AirAsia Berhad announced net profits of RM549 million ($162 million) for the full year 2009 despite what is described as the worst year in aviation history.
While globally passenger demand fell by 3.5%, AirAsia grew its passenger numbers by 21% to 14.25 million for the Malaysian operation. The combined Malaysian, Thailand and
Indonesian operations forming the AirAsia Group increased passenger numbers 24% to 22.7 million.
AirAsia CEO Tony Fernandes said
“We have successfully grown market share in every market we serve, opened up four new bases (Penang, Bandung, Phuket and Surabaya), launched new routes and amassed RM748 million cash in the balance sheet as a bulwark against any contingencies that may arise.”
AirAsia Thailand has captured substantial market share and delivered a core operating profit of THB334 million (RM34.1 million). Passenger numbers grew 23% and capacity measured in Available Seat Kilometres (ASK) and sales measured in Revenue Passenger Kilometres (RPK) both grew 26% year on year.
“The demand for air travel in Thailand has recovered after a prolonged period of challenges. The outlook for the first quarter remains strong with high passenger traffic, strong load factor and better yields. The Thai operation is enjoying the cost benefits of the increased number of Airbus A320 aircraft in its fleet,”
On AirAsia Indonesia, Fernandes said
“Indonesia is in the final stage of its aircraft renewal programme and this will help to enhance operational reliability, increase capacity and substantially reduce operational cost. As Indonesia receives more Airbus A320 aircraft, it will replicate the cost advantages in Malaysia and is on course to deliver sustainable profits for the full year 2010.”
Key Performance Indicators
While full details are in the enclosed document, some KPIs for fiscal 2009 are revealing.
- Passenger seat load factors dipped marginally 0.4% to 75%.
- ASKs grew 17% to 21,977 mn and RPKs grew 14% to 15,432 mn.
- The average fare declined 17% to RM168.2 ($47.70) but ancillary revenue increased a whopping 46% to RM29.1 ($8.25) cushioning the fall of per passenger revenue down 12% to RM197.3 ($55.96).
- Revenue per ASK declined 8% to RM0.1354 ($0.0384) and cost per ASK (CASK) declined 19% to RM0.1041 ($0.0295). However CASK without fuel grew 14% to RM0.0616 ($0.0174) and this can spell trouble for AirAsia as fuel prices are beginning to rise as Asian economies recover.
Fernandes is optimistic on the outlook for 2010. The recovering economy he claims will permit increases in fares.
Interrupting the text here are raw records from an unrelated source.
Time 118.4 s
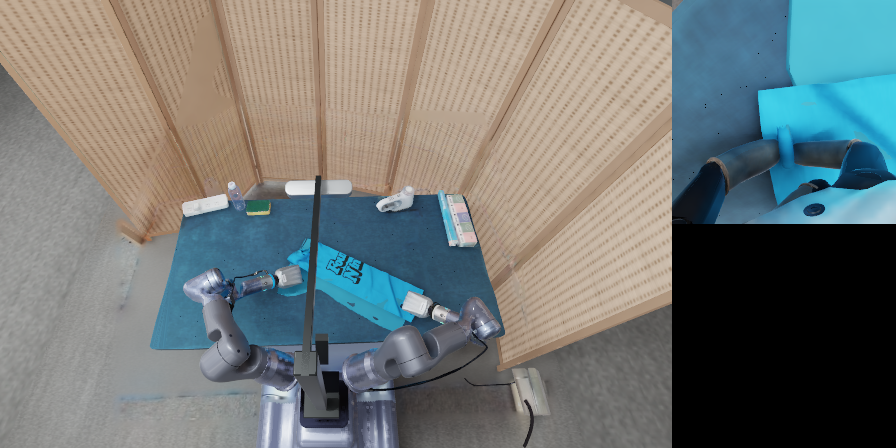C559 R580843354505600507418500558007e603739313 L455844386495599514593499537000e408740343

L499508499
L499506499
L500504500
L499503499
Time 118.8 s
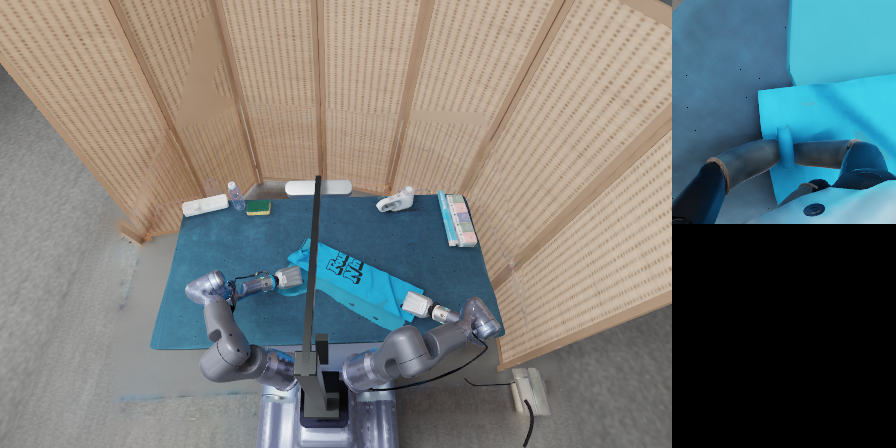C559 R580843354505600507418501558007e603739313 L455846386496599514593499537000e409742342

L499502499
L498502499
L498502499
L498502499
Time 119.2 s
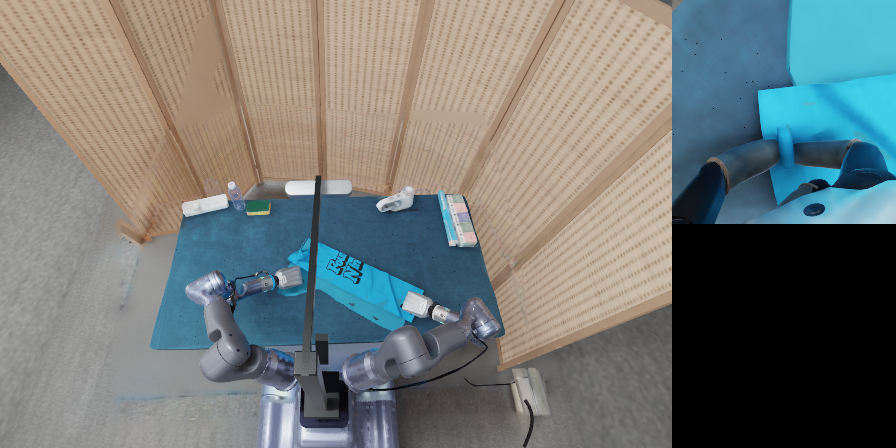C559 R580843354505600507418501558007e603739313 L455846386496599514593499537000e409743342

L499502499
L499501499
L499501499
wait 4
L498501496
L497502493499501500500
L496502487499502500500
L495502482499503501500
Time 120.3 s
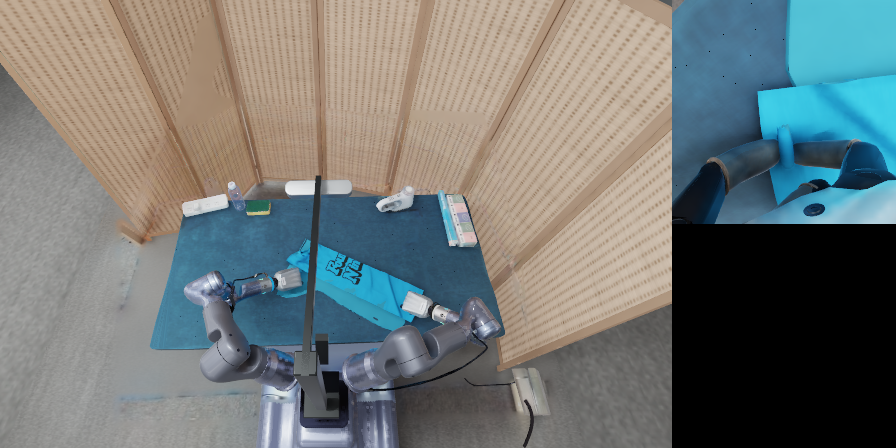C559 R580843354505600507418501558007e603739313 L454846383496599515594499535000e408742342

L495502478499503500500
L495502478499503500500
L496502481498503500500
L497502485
“There are early signs that the global economy is stabilising and the benefits are already visible in the aviation industry. Passenger traffic is growing, particularly in the LCC segment. The supply-demand conditions are favourable to upward revision of fares in certain sectors.”
However, input costs, salaries, and other inflationary pressures which were suppressed during the economic slowdown are re-asserting themselves as the economic revival speeds up across Asia and the fiscal reports show AirAsia has not been successful in controlling its costs during 2009.
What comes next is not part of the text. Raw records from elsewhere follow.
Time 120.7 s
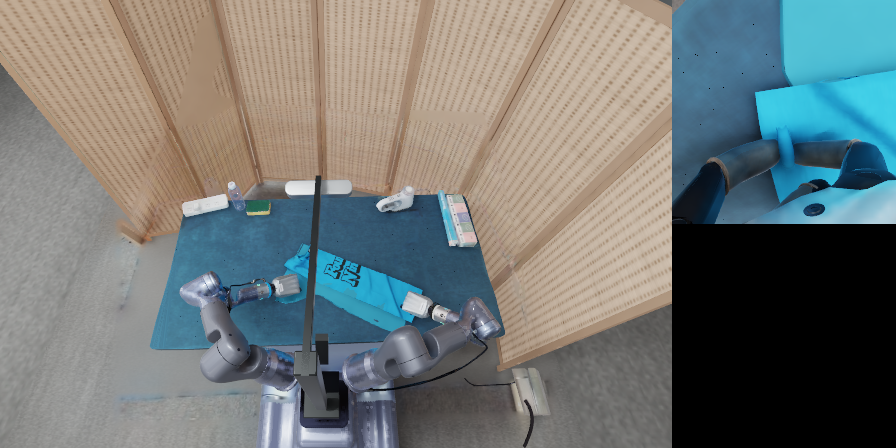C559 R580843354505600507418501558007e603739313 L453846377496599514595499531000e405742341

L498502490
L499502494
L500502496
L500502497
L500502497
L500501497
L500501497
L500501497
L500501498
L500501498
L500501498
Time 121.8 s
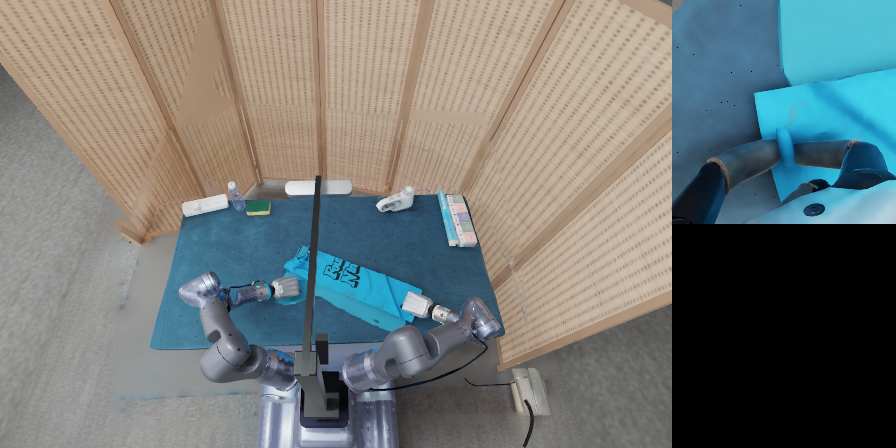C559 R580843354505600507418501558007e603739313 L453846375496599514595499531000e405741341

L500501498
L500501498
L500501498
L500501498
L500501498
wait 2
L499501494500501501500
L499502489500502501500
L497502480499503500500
AirAsia claims to have identified nine new routes which will be launched soon and is projecting passenger growth of 11%~14% in 2010.
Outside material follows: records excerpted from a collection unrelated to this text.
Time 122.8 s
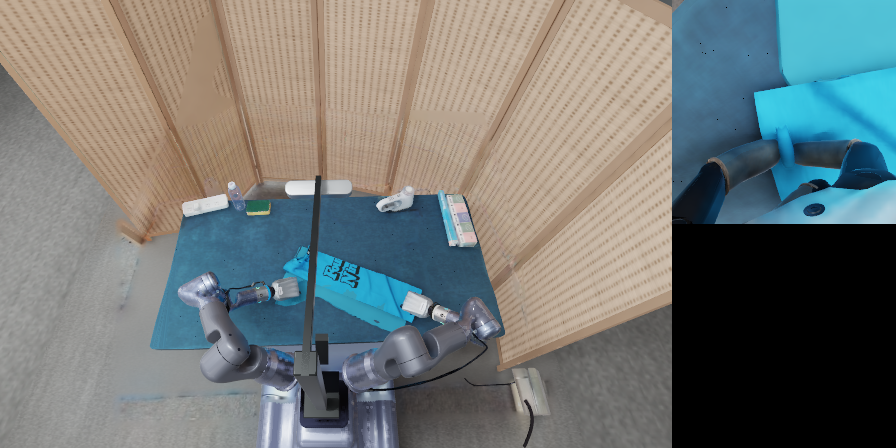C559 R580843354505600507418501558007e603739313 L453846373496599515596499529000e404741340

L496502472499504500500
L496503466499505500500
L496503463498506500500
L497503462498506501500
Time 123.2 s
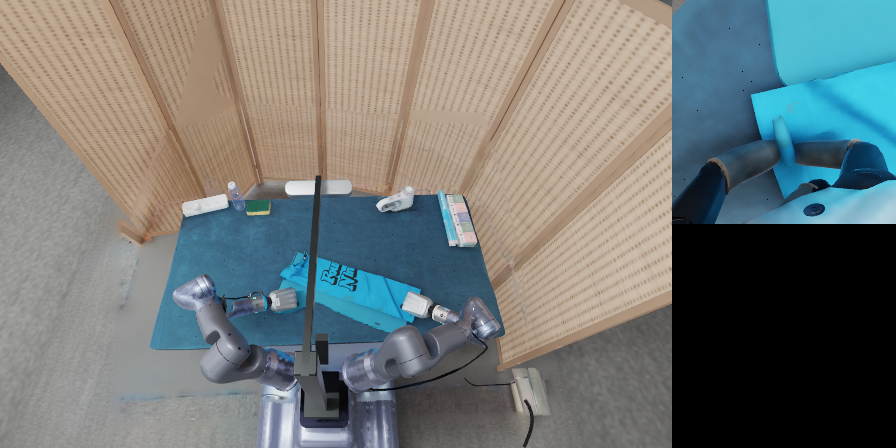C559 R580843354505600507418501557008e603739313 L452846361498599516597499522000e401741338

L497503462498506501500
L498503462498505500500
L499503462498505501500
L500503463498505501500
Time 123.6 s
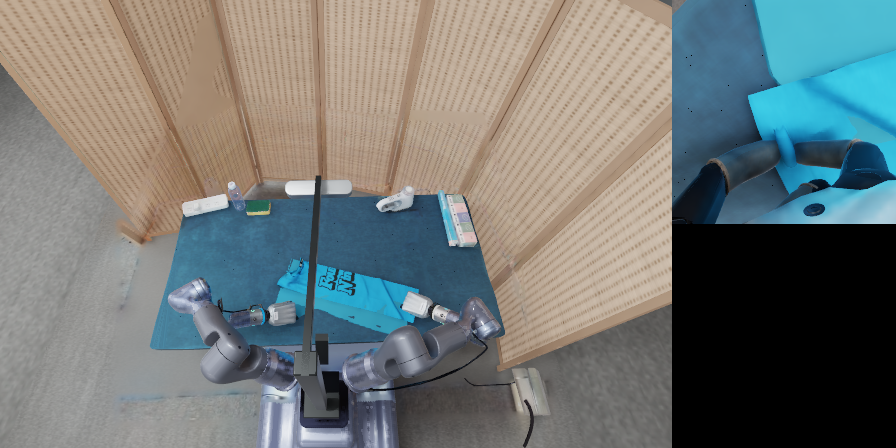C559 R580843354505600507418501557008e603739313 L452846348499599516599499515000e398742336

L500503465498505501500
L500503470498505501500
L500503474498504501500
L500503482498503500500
AirAsia indicated will re-examine its operations to extract greater cost savings.
“We’re fine tuning the current route network to extract higher yields. We’re also set to become an all-Airbus fleet throughout the Group by the third quarter – which will help lower operational costs, increase capacity and give us a clear edge over the competition,” he said. In addition, AirAsia’s joint collaboration with Australia’s Jetstar (and Jetstar’s parent, Qantas) in operational aspects such as procurement, engineering and ground handling is expected to contribute substantial savings
However an increase in costs during an extreme economic downturn makes Fenandes’ claim a little hard to accept at face value.